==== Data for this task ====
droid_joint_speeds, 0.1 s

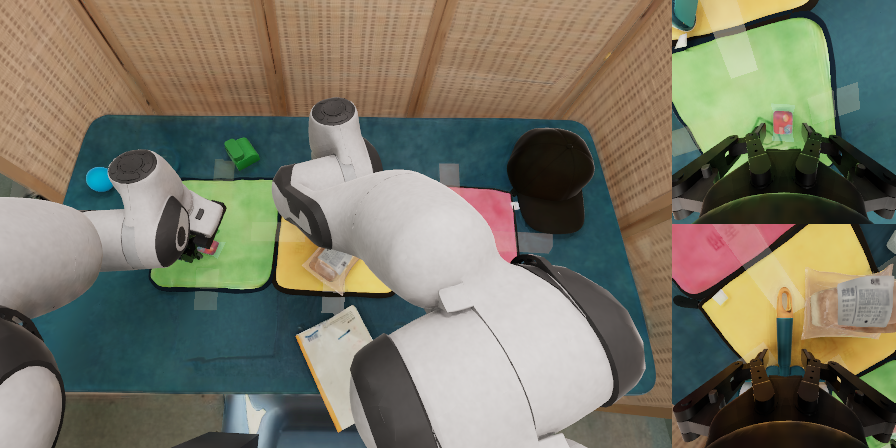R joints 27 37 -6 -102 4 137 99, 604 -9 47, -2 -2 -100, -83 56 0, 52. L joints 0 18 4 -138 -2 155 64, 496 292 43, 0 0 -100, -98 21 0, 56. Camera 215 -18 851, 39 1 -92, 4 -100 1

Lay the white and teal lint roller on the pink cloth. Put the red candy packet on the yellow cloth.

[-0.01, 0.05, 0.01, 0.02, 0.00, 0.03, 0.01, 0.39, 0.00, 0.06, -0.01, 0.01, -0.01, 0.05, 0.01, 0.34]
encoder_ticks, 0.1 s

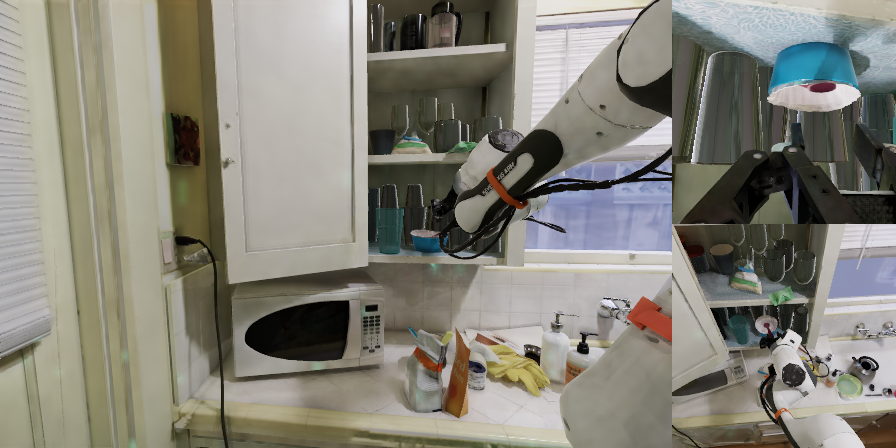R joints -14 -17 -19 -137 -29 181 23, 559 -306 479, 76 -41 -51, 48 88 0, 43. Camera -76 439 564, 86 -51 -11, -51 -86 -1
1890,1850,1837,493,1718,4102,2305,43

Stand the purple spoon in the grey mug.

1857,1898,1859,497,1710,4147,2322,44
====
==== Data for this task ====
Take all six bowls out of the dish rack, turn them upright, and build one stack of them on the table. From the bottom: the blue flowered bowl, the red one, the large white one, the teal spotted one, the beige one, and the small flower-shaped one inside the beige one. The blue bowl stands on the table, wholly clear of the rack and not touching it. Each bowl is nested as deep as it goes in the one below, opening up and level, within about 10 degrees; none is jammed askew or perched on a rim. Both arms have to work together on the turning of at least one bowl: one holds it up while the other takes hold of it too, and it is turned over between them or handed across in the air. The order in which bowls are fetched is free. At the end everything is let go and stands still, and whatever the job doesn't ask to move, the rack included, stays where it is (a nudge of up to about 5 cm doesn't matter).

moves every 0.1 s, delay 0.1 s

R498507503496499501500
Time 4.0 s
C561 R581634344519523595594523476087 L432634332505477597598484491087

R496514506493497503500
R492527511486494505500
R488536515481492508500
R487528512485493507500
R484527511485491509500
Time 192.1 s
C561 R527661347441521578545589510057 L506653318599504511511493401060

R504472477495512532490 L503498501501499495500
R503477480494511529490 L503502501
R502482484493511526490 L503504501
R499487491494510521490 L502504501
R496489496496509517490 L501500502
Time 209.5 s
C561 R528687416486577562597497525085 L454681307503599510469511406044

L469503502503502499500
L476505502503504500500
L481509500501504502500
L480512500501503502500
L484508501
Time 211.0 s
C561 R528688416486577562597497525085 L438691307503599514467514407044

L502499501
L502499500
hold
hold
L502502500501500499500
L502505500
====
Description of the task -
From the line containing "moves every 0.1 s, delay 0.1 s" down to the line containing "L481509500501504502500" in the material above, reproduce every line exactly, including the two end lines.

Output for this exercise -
moves every 0.1 s, delay 0.1 s

R498507503496499501500
Time 4.0 s
C561 R581634344519523595594523476087 L432634332505477597598484491087

R496514506493497503500
R492527511486494505500
R488536515481492508500
R487528512485493507500
R484527511485491509500
Time 192.1 s
C561 R527661347441521578545589510057 L506653318599504511511493401060

R504472477495512532490 L503498501501499495500
R503477480494511529490 L503502501
R502482484493511526490 L503504501
R499487491494510521490 L502504501
R496489496496509517490 L501500502
Time 209.5 s
C561 R528687416486577562597497525085 L454681307503599510469511406044

L469503502503502499500
L476505502503504500500
L481509500501504502500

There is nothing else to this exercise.